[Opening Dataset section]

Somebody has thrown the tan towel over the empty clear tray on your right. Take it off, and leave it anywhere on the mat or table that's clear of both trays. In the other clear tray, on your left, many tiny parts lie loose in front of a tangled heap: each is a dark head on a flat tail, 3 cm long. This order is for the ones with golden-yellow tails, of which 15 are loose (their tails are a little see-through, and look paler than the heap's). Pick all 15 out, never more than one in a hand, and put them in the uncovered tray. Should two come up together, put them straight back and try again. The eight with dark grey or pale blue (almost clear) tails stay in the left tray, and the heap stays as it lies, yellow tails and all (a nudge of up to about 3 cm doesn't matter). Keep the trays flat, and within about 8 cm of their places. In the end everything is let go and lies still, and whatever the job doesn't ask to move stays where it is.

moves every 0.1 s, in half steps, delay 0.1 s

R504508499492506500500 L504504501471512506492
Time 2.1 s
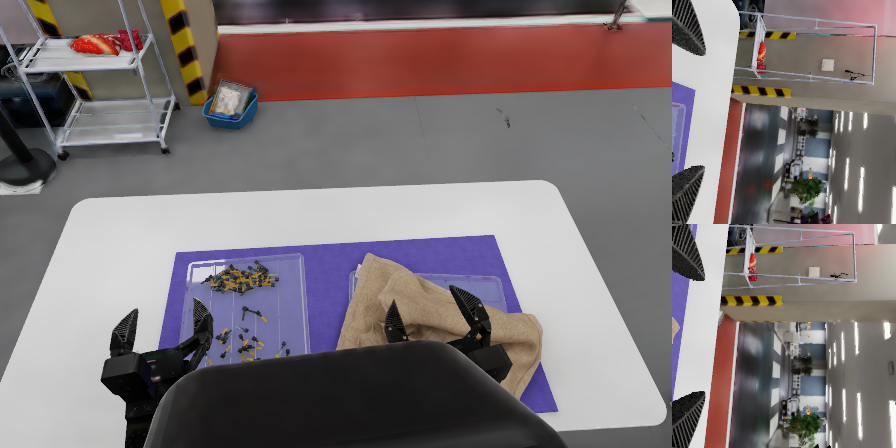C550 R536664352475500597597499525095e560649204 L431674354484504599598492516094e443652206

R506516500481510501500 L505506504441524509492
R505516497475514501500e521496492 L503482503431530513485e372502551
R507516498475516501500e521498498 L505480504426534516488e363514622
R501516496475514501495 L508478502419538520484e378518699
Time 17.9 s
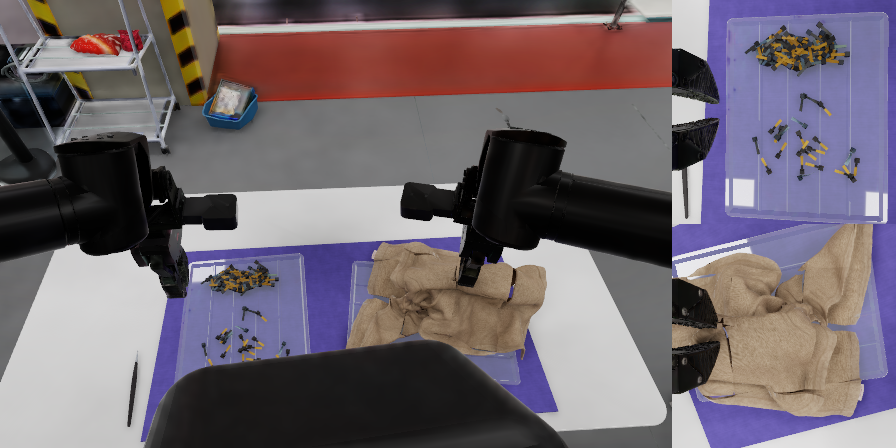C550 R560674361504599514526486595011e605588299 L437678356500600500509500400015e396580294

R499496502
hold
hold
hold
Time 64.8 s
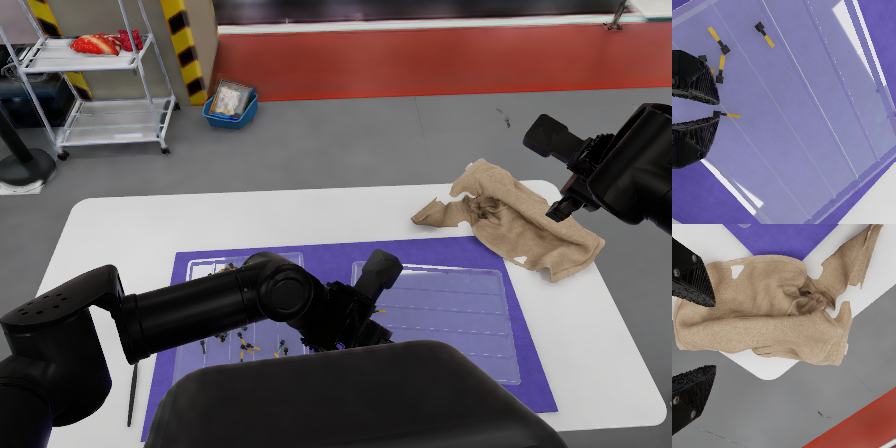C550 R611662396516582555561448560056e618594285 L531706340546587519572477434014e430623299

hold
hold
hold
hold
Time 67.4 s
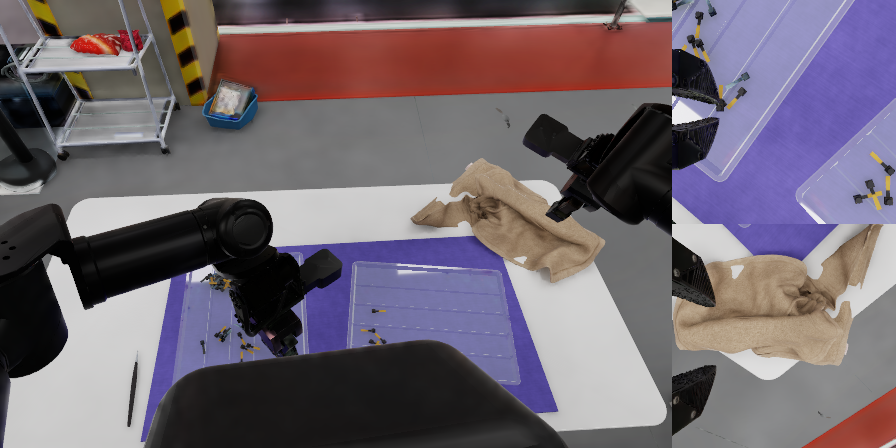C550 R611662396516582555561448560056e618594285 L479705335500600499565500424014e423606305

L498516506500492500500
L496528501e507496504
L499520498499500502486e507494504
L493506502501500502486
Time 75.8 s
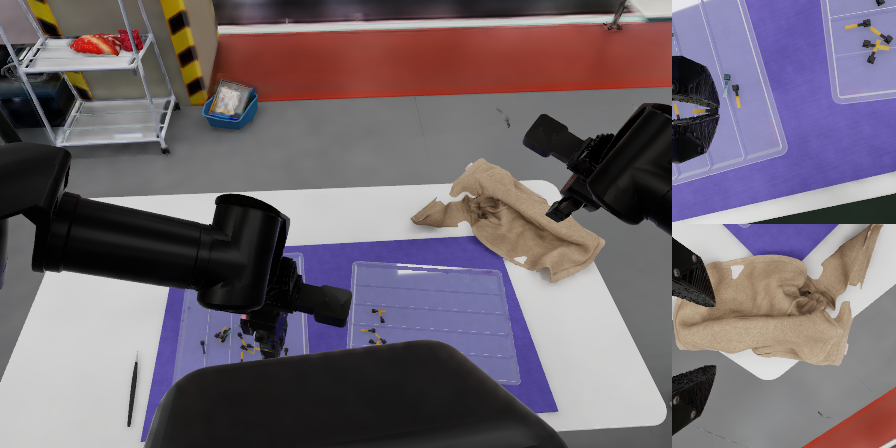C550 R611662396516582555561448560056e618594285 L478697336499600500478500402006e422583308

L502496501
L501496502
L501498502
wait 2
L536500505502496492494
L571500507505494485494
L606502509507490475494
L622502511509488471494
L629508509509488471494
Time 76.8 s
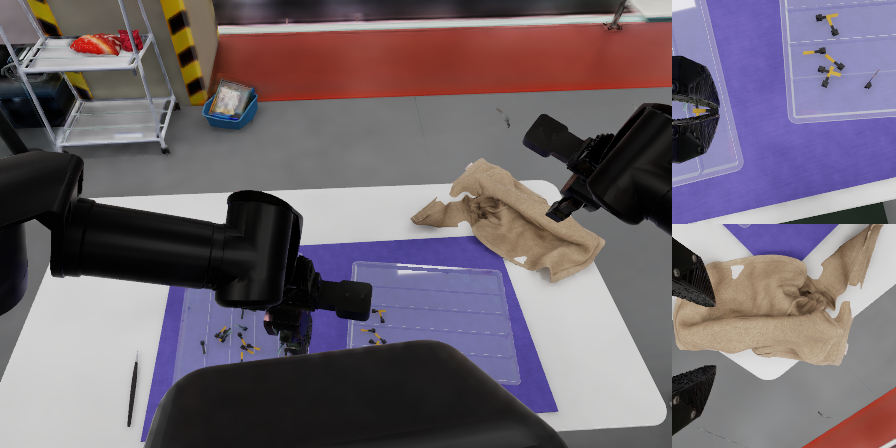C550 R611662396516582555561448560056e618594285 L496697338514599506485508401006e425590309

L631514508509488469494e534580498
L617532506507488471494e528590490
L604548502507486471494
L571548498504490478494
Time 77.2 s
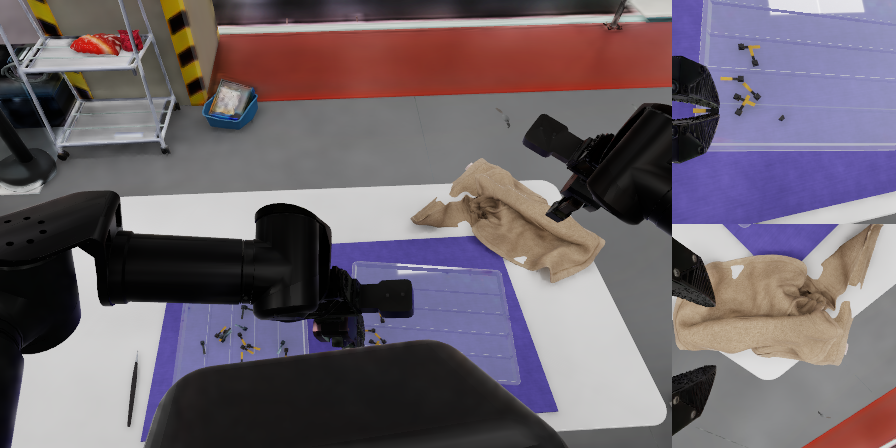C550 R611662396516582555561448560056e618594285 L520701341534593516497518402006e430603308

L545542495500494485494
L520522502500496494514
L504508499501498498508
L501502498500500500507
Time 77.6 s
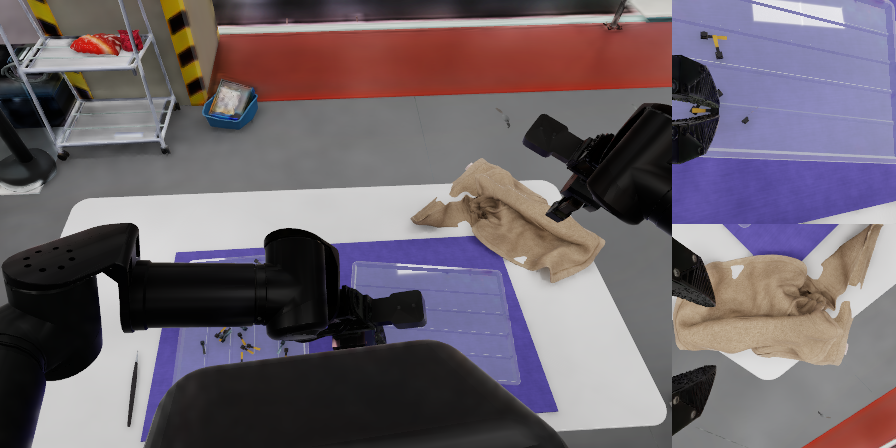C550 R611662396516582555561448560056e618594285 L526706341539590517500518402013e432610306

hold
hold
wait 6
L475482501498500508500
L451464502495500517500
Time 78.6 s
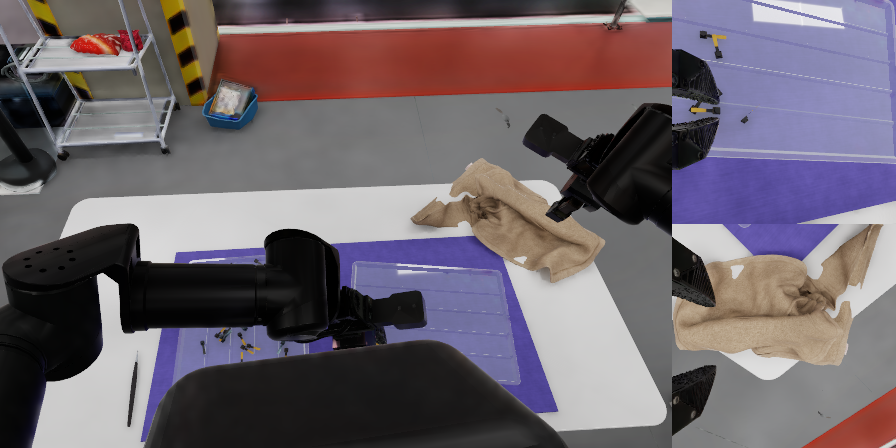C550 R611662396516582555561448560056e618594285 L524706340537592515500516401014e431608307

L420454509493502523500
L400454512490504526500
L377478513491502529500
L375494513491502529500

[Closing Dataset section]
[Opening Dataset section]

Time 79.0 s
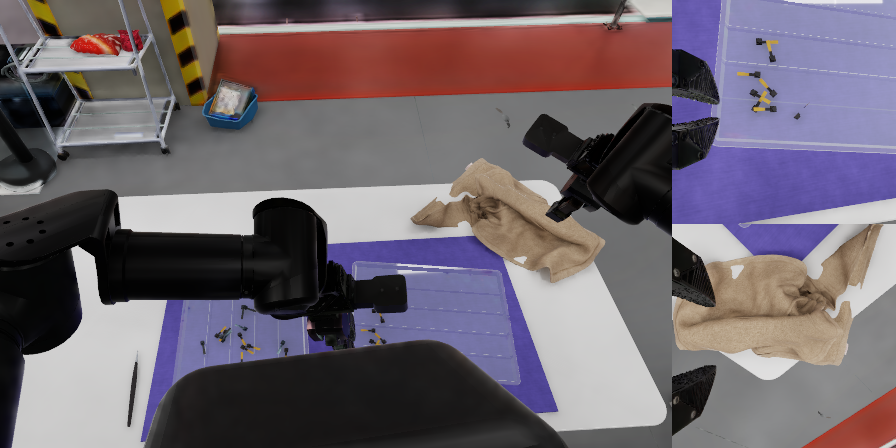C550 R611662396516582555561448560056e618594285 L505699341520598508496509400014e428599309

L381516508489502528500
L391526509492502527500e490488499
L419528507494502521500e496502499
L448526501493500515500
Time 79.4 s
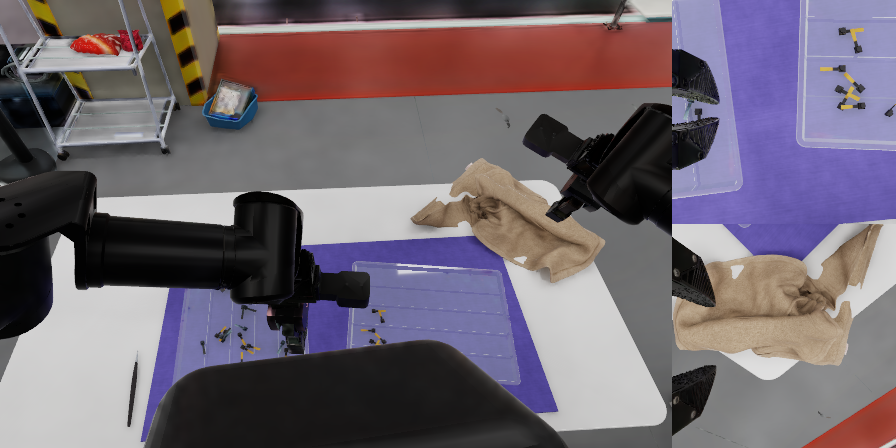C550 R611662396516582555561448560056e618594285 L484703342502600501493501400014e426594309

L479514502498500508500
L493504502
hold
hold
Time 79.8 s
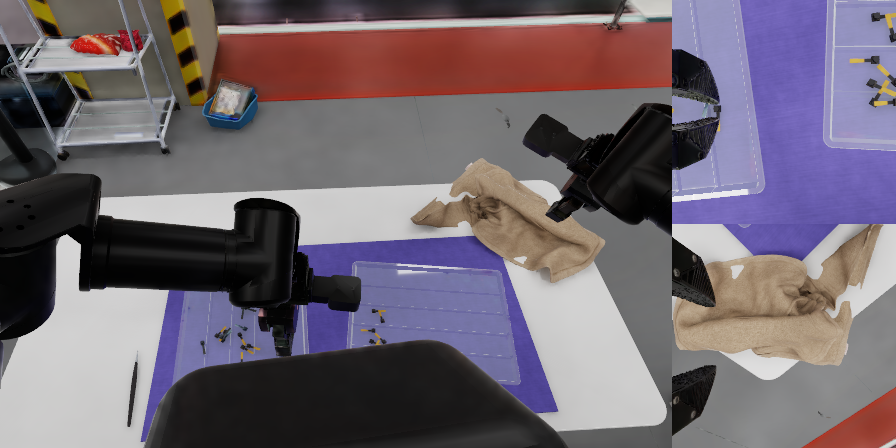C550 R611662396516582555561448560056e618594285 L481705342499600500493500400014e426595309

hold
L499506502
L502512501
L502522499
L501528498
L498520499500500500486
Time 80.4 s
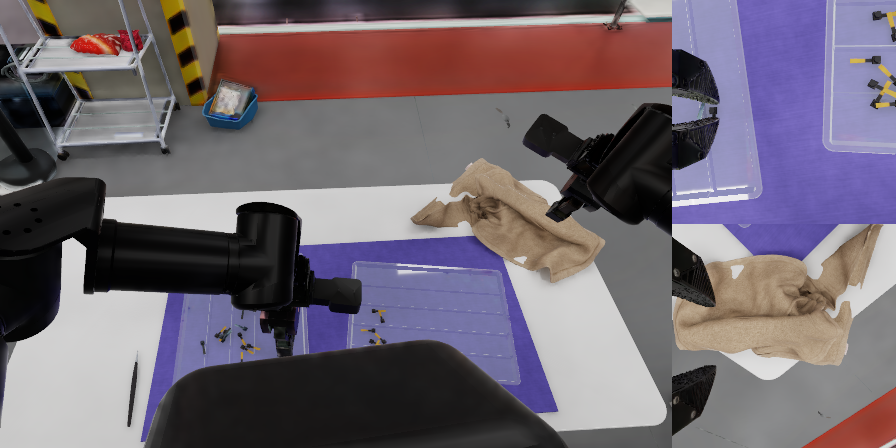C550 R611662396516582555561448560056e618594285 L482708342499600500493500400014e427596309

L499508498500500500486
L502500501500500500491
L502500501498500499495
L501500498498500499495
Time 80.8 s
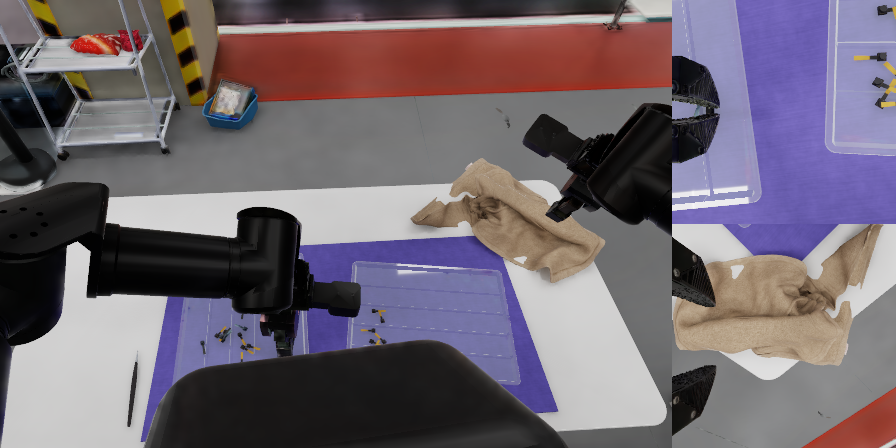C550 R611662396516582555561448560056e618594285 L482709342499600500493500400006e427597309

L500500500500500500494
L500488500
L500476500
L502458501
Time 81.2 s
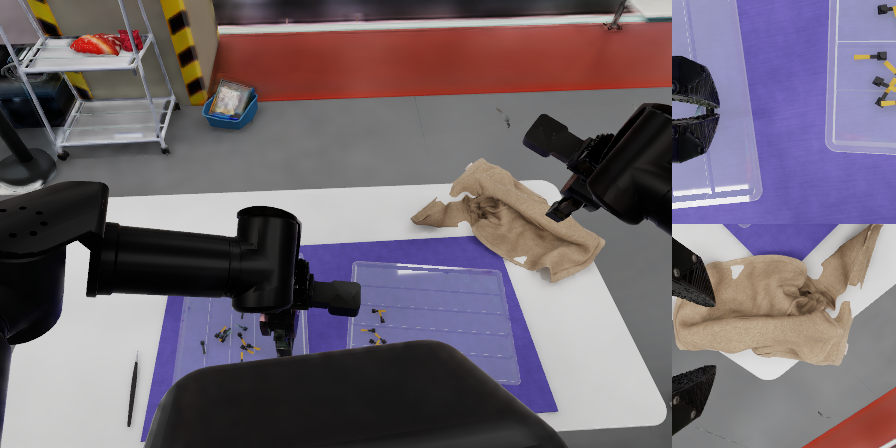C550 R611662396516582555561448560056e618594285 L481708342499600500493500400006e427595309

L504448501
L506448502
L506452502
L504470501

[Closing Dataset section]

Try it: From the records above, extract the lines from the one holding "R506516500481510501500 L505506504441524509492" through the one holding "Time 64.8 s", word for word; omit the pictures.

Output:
R506516500481510501500 L505506504441524509492
R505516497475514501500e521496492 L503482503431530513485e372502551
R507516498475516501500e521498498 L505480504426534516488e363514622
R501516496475514501495 L508478502419538520484e378518699
Time 17.9 s
C550 R560674361504599514526486595011e605588299 L437678356500600500509500400015e396580294

R499496502
hold
hold
hold
Time 64.8 s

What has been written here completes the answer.